Thursday, October 04, 2007

Air Force Balks at Giant Navy Carrier

Nuclear-powered aircraft carrier USS Enterprise (CVN 65) and amphibious assault ship USS Kearsarge (LHD 3) and USS Bonhomme Richard (LHD 6). The old argument returns-Big carrier or Small? US Navy Photo

No surprise there, but they make a valid point at its huge expense and viability in this new era. From Air Force Magazine:

The Navy’s position paper on its new class of carriers declares: “Nuclear aircraft carriers provide the nation with the capability to quickly bring significant firepower to the theater of operations, remain there for extended periods of time without the need to rely on bases from other nations, control the battlespace, and project power ashore.”

That is true, however, only if the warships and their air wings also have access to air refueling and resupply, which, of course, in turn require access to bases on land and, usually, the support of Air Force aircraft. USAF fighters usually can deploy in force to a theater faster than can carriers, and can provide a heavier sustained punch, if they have access to theater bases. And Air Force bombers can, if necessary, conduct strikes from extreme distances—including from US bases.

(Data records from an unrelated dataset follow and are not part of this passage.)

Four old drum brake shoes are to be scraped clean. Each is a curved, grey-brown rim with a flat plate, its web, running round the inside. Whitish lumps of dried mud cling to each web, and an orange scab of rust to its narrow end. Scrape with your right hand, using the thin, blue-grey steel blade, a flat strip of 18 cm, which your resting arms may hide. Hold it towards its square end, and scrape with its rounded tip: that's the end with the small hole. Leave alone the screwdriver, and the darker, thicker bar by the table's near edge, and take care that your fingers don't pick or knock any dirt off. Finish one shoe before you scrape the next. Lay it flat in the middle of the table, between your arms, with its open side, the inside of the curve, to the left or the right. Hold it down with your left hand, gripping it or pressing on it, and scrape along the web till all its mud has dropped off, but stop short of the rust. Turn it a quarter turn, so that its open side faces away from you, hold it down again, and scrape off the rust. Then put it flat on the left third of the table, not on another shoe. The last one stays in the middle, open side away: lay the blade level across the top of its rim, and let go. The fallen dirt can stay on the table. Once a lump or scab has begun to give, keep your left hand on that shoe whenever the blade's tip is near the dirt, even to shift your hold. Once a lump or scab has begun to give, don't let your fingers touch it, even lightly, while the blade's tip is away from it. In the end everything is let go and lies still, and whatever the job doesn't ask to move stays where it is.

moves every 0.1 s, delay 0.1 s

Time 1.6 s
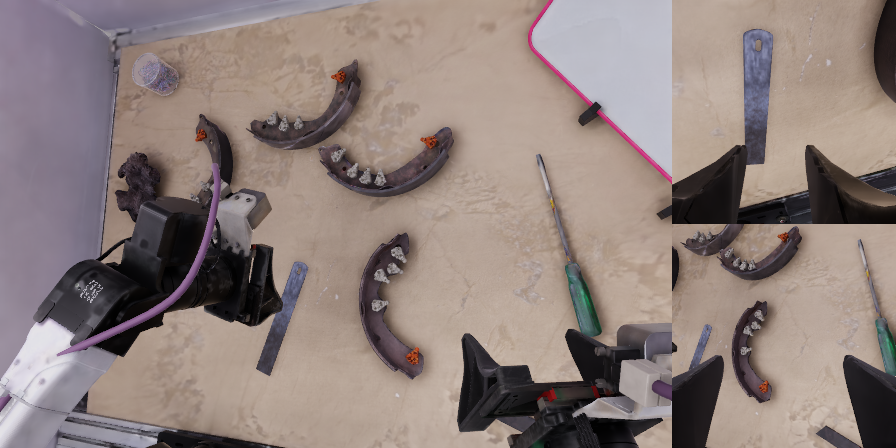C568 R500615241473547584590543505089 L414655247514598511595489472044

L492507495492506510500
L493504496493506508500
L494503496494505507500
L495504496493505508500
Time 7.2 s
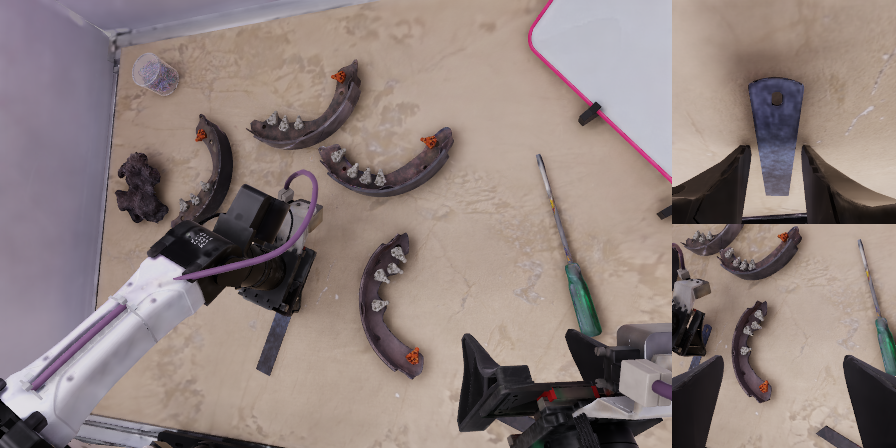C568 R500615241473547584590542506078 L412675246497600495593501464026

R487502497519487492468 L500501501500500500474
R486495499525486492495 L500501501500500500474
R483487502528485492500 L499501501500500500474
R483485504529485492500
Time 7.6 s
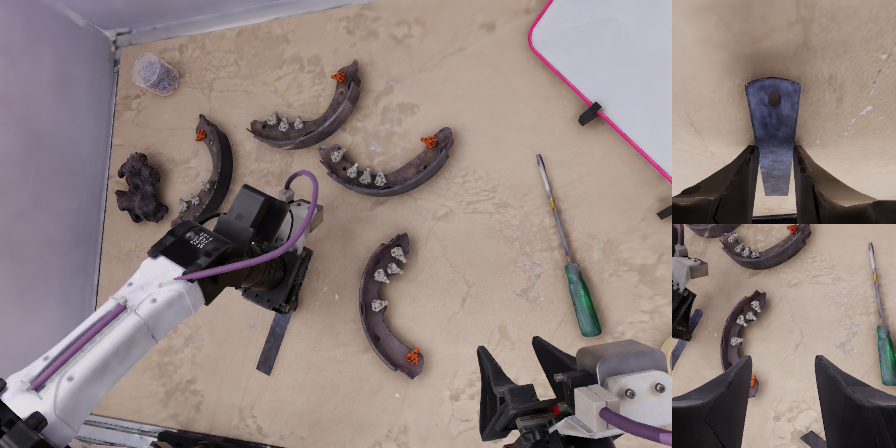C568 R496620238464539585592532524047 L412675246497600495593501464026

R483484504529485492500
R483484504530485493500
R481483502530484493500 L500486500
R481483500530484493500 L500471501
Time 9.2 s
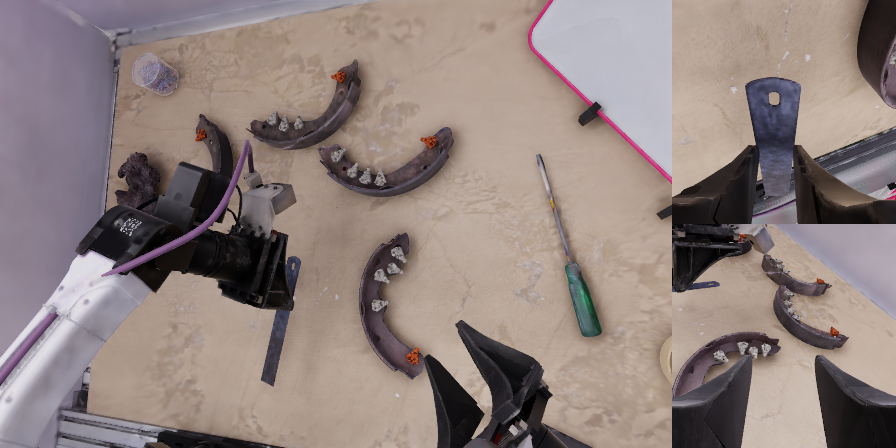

I agree that rather than placing all our naval strike assets in a few vulnerable carriers, we should spread them around into cheaper and more survivable platforms. Submarines armed with cruise missiles for sea control and overland strike, bombers and land fighters for close air support, and when bases aren't available, small carriers equipped with vertol Harrier aircraft. Here's another valid reason that the time of the small carrier has arrived:

...each of today’s naval air wings, equipped with precision munitions in large numbers, could effectively hit six times as many targets as it could about two decades ago.


Ultimately, I think it will be the cost of such weapons that will spell their doom, the same reasoning which eventually sunk the battleship long after the lessons of Pearl Harbor were learned:

The first of the line, not expected to enter service until 2015, will be named after the late President Gerald R. Ford. Polmar, in two recent articles in Proceedings, the journal of the US Naval Institute, said Ford would require research and development of $12 billion followed by $12 billion in construction costs. Excluded from those figures are the cost of aircraft themselves.


Many Americans don't know that besides the 11 supercarriers within the Fleet, there are also 11 Marine Amphibious carriers, at 50,000 tons weighing about half, and costing about half as much as the big ships. They already are loading the vertol planes I mentioned above and will soon ferry the new F-35B, the short-take off version of the Joint Strike Fighter.

As I mentioned over the weekend, the British are being forced to gut their excellent Navy to pay for a new fleet of large carriers. It's become increasingly apparent that the US is doing the same, though not quite as noticeable as in the UK. While extra funds would solve many problems, it won't reverse the slow cancer the carrier has on our ship numbers which has been steadily plaguing us since the end of the Cold War.